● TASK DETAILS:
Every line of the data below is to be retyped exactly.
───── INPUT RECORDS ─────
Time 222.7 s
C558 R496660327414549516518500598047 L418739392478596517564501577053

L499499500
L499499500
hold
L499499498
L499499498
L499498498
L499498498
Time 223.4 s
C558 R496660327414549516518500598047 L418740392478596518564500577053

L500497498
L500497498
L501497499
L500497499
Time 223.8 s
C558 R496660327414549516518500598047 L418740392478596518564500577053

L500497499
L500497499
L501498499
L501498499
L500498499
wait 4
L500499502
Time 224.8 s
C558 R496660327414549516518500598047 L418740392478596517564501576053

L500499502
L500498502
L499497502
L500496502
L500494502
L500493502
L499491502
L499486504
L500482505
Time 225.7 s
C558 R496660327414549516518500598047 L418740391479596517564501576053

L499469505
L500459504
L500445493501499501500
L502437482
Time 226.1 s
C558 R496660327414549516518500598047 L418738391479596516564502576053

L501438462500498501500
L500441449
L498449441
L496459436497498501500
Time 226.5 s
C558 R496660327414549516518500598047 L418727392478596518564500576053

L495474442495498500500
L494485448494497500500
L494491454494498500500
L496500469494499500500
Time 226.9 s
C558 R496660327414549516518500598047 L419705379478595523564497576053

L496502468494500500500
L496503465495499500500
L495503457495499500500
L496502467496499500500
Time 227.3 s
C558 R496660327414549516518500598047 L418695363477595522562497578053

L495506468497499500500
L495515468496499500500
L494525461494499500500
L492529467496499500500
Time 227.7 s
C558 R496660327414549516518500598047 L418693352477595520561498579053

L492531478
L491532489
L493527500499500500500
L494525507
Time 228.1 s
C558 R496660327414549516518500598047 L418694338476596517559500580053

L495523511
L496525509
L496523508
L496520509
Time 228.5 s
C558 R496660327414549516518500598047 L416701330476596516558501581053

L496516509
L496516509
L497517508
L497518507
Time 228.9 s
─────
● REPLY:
Time 222.7 s
C558 R496660327414549516518500598047 L418739392478596517564501577053

L499499500
L499499500
hold
L499499498
L499499498
L499498498
L499498498
Time 223.4 s
C558 R496660327414549516518500598047 L418740392478596518564500577053

L500497498
L500497498
L501497499
L500497499
Time 223.8 s
C558 R496660327414549516518500598047 L418740392478596518564500577053

L500497499
L500497499
L501498499
L501498499
L500498499
wait 4
L500499502
Time 224.8 s
C558 R496660327414549516518500598047 L418740392478596517564501576053

L500499502
L500498502
L499497502
L500496502
L500494502
L500493502
L499491502
L499486504
L500482505
Time 225.7 s
C558 R496660327414549516518500598047 L418740391479596517564501576053

L499469505
L500459504
L500445493501499501500
L502437482
Time 226.1 s
C558 R496660327414549516518500598047 L418738391479596516564502576053

L501438462500498501500
L500441449
L498449441
L496459436497498501500
Time 226.5 s
C558 R496660327414549516518500598047 L418727392478596518564500576053

L495474442495498500500
L494485448494497500500
L494491454494498500500
L496500469494499500500
Time 226.9 s
C558 R496660327414549516518500598047 L419705379478595523564497576053

L496502468494500500500
L496503465495499500500
L495503457495499500500
L496502467496499500500
Time 227.3 s
C558 R496660327414549516518500598047 L418695363477595522562497578053

L495506468497499500500
L495515468496499500500
L494525461494499500500
L492529467496499500500
Time 227.7 s
C558 R496660327414549516518500598047 L418693352477595520561498579053

L492531478
L491532489
L493527500499500500500
L494525507
Time 228.1 s
C558 R496660327414549516518500598047 L418694338476596517559500580053

L495523511
L496525509
L496523508
L496520509
Time 228.5 s
C558 R496660327414549516518500598047 L416701330476596516558501581053

L496516509
L496516509
L497517508
L497518507
Time 228.9 s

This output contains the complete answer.